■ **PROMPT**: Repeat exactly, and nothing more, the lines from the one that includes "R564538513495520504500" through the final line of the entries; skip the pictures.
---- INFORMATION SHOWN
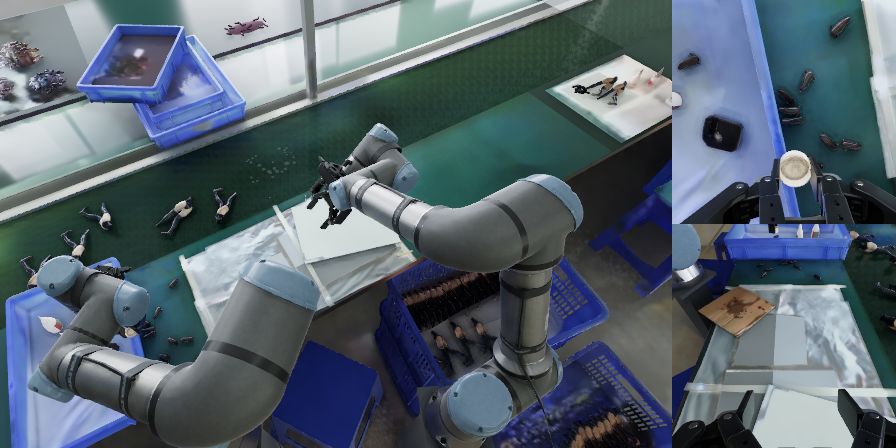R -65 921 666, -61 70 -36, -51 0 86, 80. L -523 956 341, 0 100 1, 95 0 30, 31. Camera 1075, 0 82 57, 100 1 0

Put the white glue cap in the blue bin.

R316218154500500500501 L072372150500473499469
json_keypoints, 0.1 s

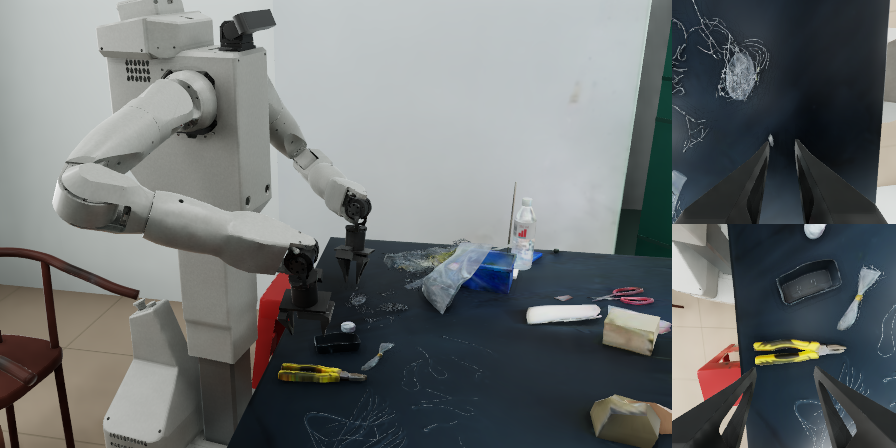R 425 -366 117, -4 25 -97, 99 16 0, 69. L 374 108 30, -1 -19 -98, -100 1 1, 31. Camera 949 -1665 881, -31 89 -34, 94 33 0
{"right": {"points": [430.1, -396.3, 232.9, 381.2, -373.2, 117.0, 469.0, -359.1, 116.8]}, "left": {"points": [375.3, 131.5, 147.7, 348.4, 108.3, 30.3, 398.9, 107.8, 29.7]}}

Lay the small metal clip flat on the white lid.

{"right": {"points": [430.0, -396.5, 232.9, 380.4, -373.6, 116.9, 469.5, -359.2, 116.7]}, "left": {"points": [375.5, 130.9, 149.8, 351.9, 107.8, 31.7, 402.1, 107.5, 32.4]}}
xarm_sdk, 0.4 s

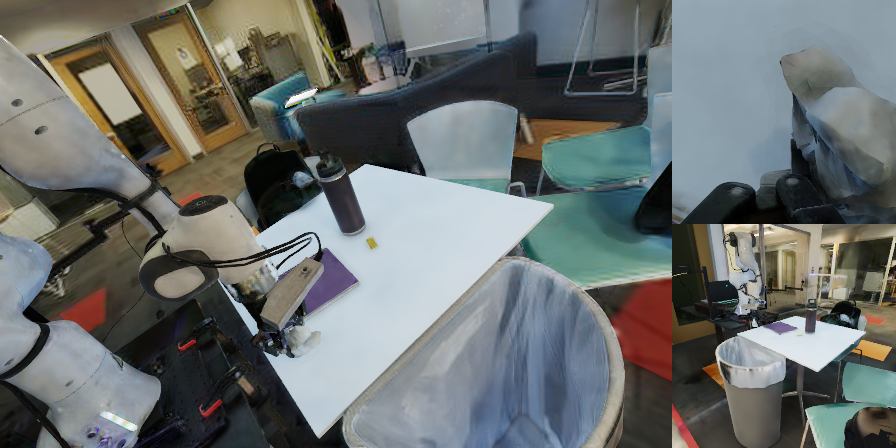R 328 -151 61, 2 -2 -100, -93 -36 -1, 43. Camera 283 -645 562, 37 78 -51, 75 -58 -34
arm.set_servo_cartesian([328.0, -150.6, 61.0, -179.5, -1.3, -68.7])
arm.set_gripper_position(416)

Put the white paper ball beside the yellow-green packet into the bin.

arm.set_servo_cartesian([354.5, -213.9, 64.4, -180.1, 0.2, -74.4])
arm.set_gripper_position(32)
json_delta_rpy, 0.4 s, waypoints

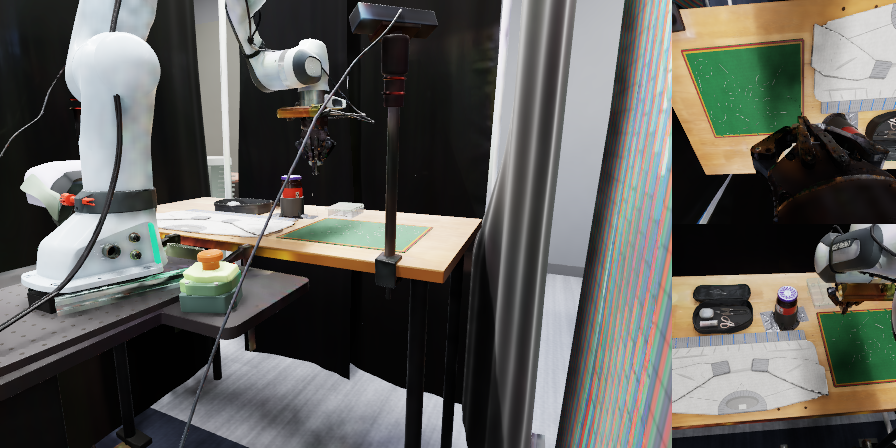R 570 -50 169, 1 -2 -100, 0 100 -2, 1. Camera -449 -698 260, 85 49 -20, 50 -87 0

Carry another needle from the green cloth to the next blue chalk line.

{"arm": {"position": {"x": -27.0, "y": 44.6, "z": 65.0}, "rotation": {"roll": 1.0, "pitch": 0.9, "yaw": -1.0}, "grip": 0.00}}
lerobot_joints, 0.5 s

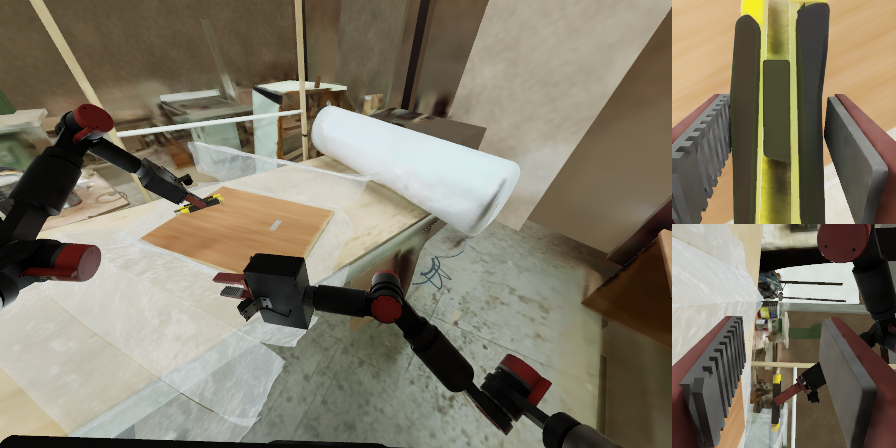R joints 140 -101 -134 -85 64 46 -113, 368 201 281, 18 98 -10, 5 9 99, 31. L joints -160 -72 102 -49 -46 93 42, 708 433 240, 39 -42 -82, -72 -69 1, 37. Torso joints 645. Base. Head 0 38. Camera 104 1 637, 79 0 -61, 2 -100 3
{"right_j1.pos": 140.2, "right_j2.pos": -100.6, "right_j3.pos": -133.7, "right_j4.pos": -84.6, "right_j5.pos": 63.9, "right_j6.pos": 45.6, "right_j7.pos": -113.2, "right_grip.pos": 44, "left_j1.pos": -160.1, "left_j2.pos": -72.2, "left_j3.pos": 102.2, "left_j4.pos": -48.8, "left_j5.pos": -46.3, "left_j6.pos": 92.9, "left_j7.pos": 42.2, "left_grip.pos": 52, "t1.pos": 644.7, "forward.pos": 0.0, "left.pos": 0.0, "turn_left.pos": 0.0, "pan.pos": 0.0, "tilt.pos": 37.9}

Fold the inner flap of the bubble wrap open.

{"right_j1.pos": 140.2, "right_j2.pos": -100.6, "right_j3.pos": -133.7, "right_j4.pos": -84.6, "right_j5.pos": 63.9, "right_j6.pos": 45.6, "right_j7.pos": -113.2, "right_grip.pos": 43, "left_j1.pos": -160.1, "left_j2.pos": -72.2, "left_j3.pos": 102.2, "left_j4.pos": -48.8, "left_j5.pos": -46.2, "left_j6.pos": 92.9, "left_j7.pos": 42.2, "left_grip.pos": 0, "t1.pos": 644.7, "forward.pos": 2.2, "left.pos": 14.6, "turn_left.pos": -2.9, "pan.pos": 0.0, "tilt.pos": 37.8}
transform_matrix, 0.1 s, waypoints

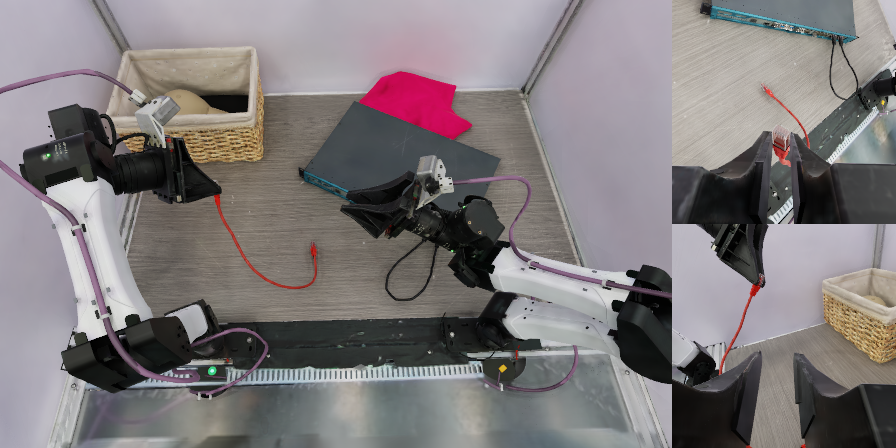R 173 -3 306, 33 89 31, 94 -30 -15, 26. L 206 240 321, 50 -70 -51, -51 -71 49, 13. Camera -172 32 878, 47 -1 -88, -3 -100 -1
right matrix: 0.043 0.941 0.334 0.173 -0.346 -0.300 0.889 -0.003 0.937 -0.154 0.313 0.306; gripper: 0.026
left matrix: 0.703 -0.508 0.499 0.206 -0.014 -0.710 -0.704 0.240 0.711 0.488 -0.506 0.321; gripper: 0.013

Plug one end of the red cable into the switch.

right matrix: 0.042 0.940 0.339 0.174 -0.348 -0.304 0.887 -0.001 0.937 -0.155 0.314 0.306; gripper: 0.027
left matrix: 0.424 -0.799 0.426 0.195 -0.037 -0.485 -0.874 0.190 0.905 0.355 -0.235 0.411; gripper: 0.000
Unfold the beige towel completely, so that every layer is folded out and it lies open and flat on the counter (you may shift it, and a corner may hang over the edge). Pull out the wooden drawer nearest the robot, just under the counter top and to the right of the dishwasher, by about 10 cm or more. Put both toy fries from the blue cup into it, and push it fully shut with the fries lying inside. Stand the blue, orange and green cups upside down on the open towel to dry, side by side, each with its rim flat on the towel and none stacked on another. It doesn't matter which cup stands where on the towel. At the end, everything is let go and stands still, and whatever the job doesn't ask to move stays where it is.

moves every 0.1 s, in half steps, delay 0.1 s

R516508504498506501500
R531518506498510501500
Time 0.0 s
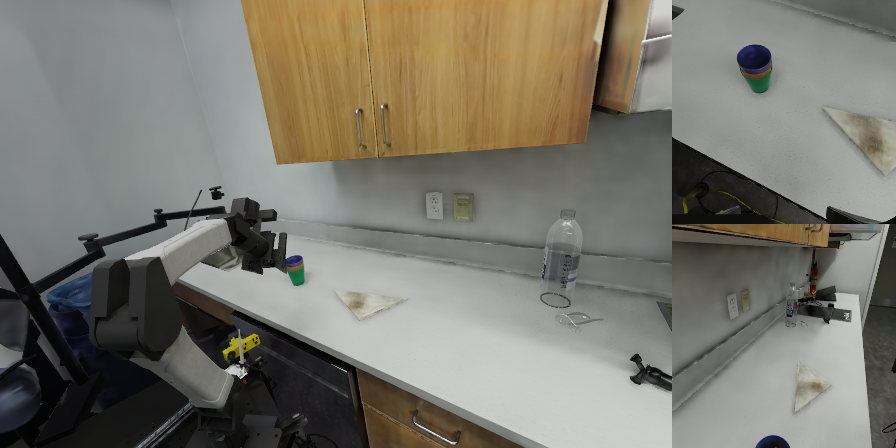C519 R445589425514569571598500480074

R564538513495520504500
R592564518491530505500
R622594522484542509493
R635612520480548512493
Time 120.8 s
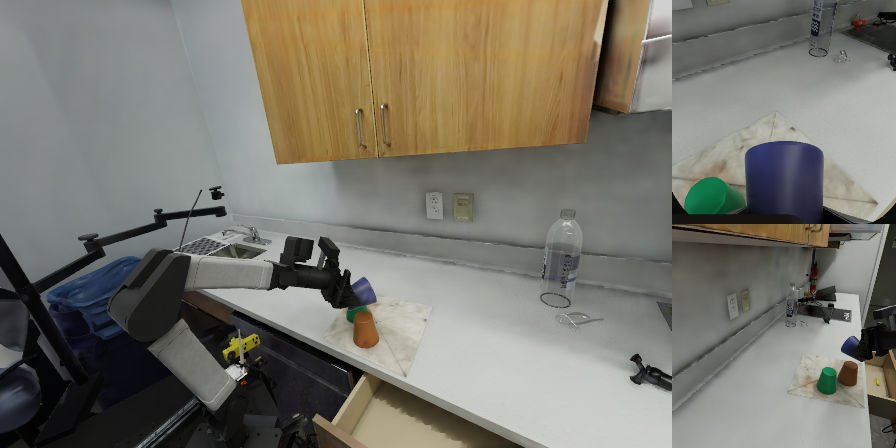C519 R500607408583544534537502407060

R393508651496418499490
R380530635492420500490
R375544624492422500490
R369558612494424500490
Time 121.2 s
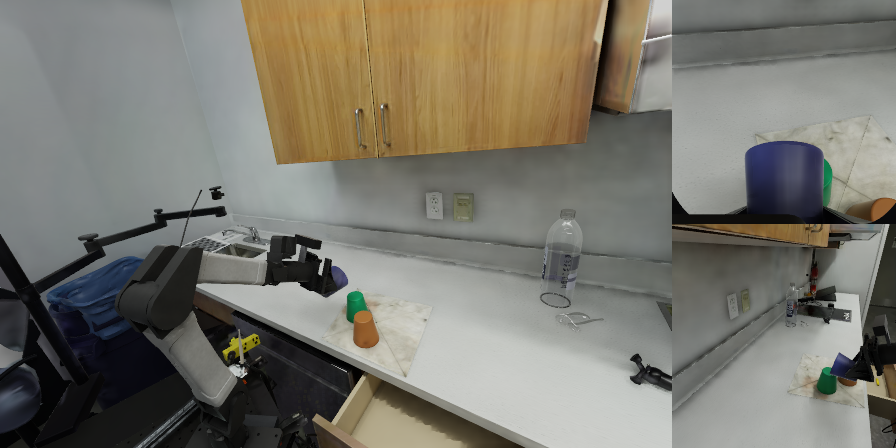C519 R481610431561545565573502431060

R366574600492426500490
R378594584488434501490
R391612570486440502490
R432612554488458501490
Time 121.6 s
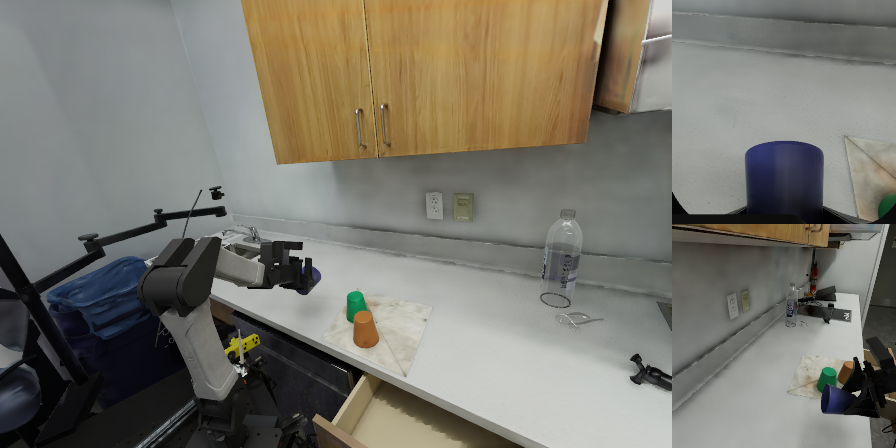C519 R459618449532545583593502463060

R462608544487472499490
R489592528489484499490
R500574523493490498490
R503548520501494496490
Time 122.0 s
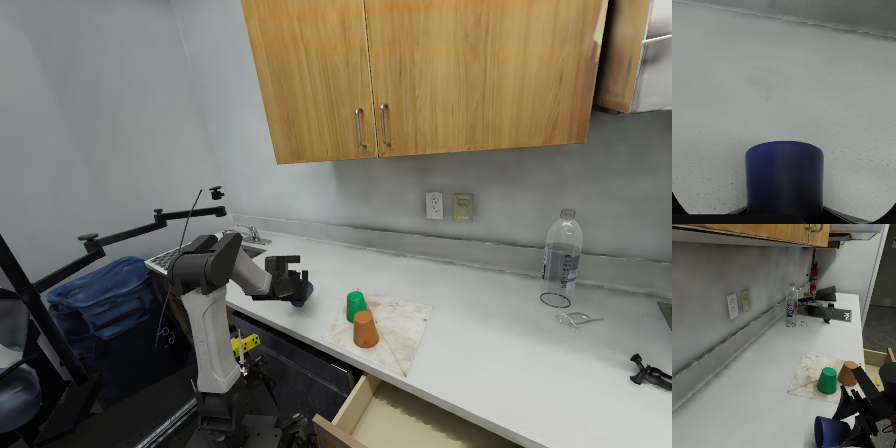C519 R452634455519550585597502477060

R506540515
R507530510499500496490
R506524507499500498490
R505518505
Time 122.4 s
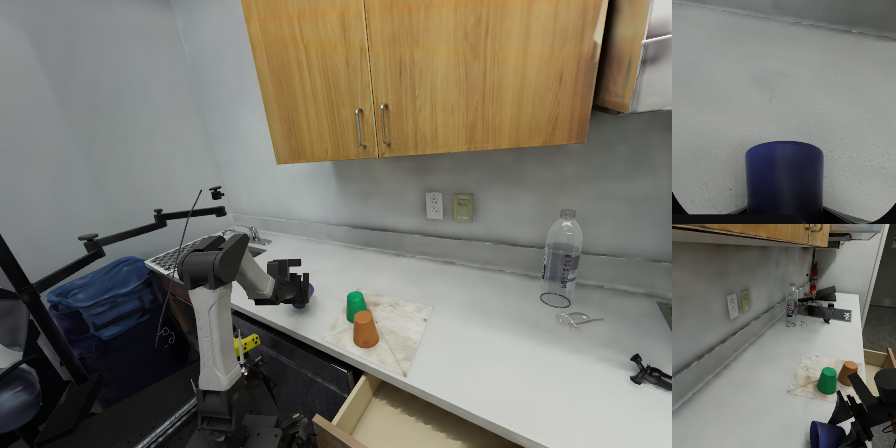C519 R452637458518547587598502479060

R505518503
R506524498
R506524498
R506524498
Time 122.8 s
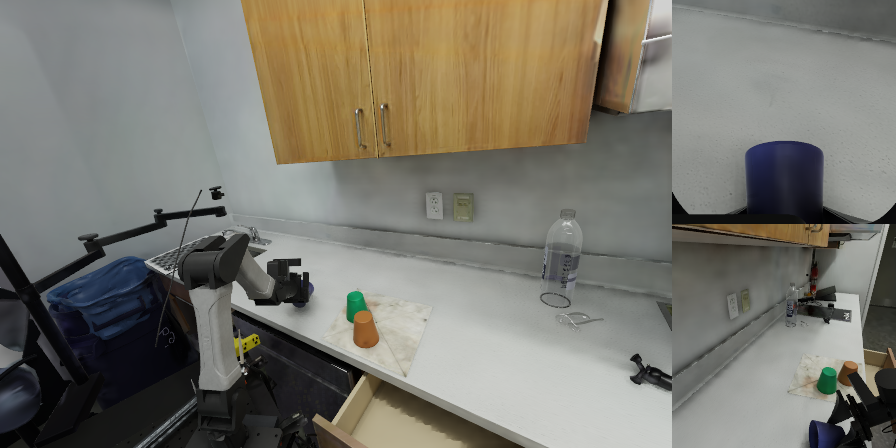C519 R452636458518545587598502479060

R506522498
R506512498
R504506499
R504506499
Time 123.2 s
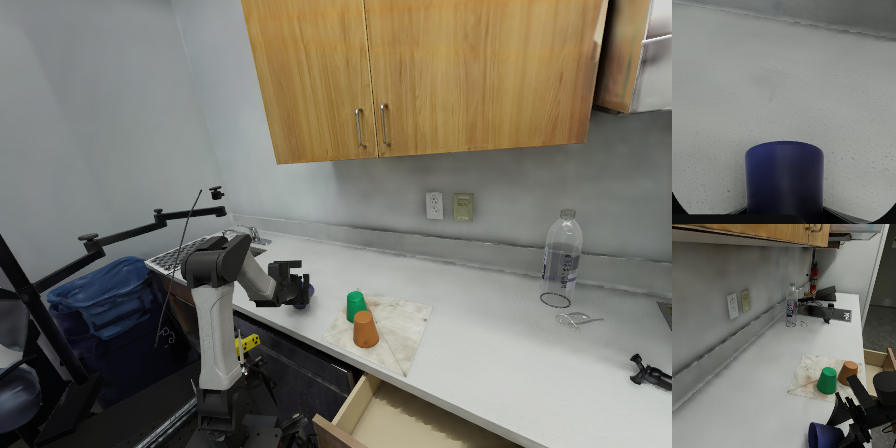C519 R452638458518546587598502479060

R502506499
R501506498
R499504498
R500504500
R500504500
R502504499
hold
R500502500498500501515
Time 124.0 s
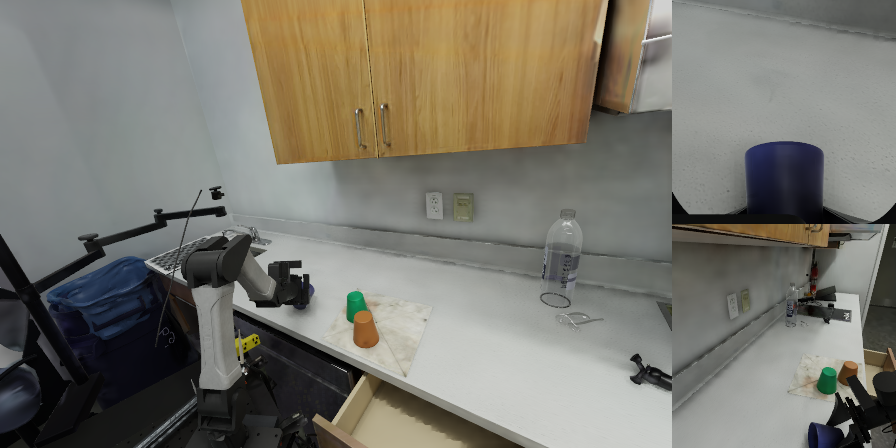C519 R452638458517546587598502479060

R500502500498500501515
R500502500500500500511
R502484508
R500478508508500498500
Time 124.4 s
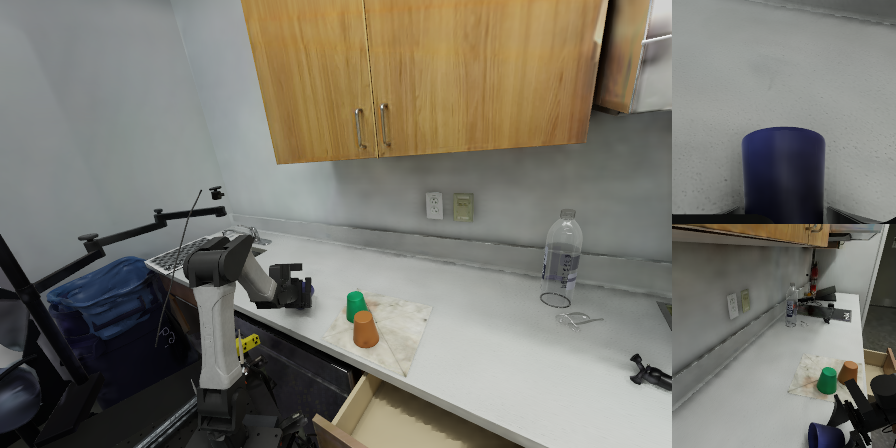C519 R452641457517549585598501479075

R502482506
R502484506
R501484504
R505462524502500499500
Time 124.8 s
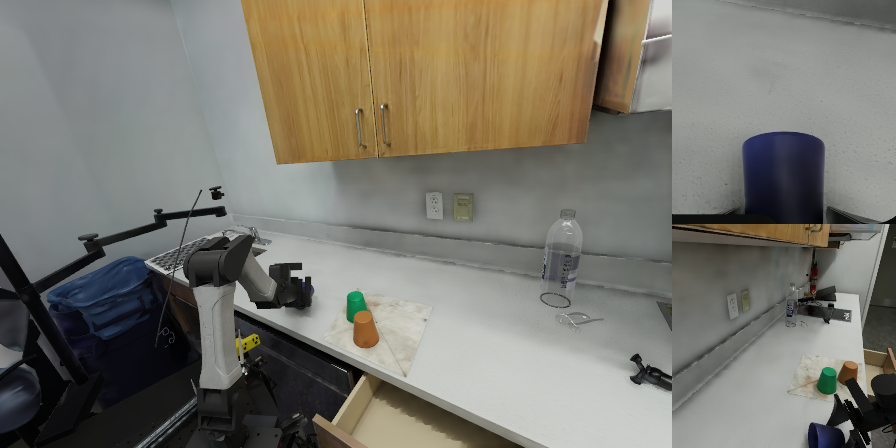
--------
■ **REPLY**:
R564538513495520504500
R592564518491530505500
R622594522484542509493
R635612520480548512493
Time 120.8 s
C519 R500607408583544534537502407060

R393508651496418499490
R380530635492420500490
R375544624492422500490
R369558612494424500490
Time 121.2 s
C519 R481610431561545565573502431060

R366574600492426500490
R378594584488434501490
R391612570486440502490
R432612554488458501490
Time 121.6 s
C519 R459618449532545583593502463060

R462608544487472499490
R489592528489484499490
R500574523493490498490
R503548520501494496490
Time 122.0 s
C519 R452634455519550585597502477060

R506540515
R507530510499500496490
R506524507499500498490
R505518505
Time 122.4 s
C519 R452637458518547587598502479060

R505518503
R506524498
R506524498
R506524498
Time 122.8 s
C519 R452636458518545587598502479060

R506522498
R506512498
R504506499
R504506499
Time 123.2 s
C519 R452638458518546587598502479060

R502506499
R501506498
R499504498
R500504500
R500504500
R502504499
hold
R500502500498500501515
Time 124.0 s
C519 R452638458517546587598502479060

R500502500498500501515
R500502500500500500511
R502484508
R500478508508500498500
Time 124.4 s
C519 R452641457517549585598501479075

R502482506
R502484506
R501484504
R505462524502500499500
Time 124.8 s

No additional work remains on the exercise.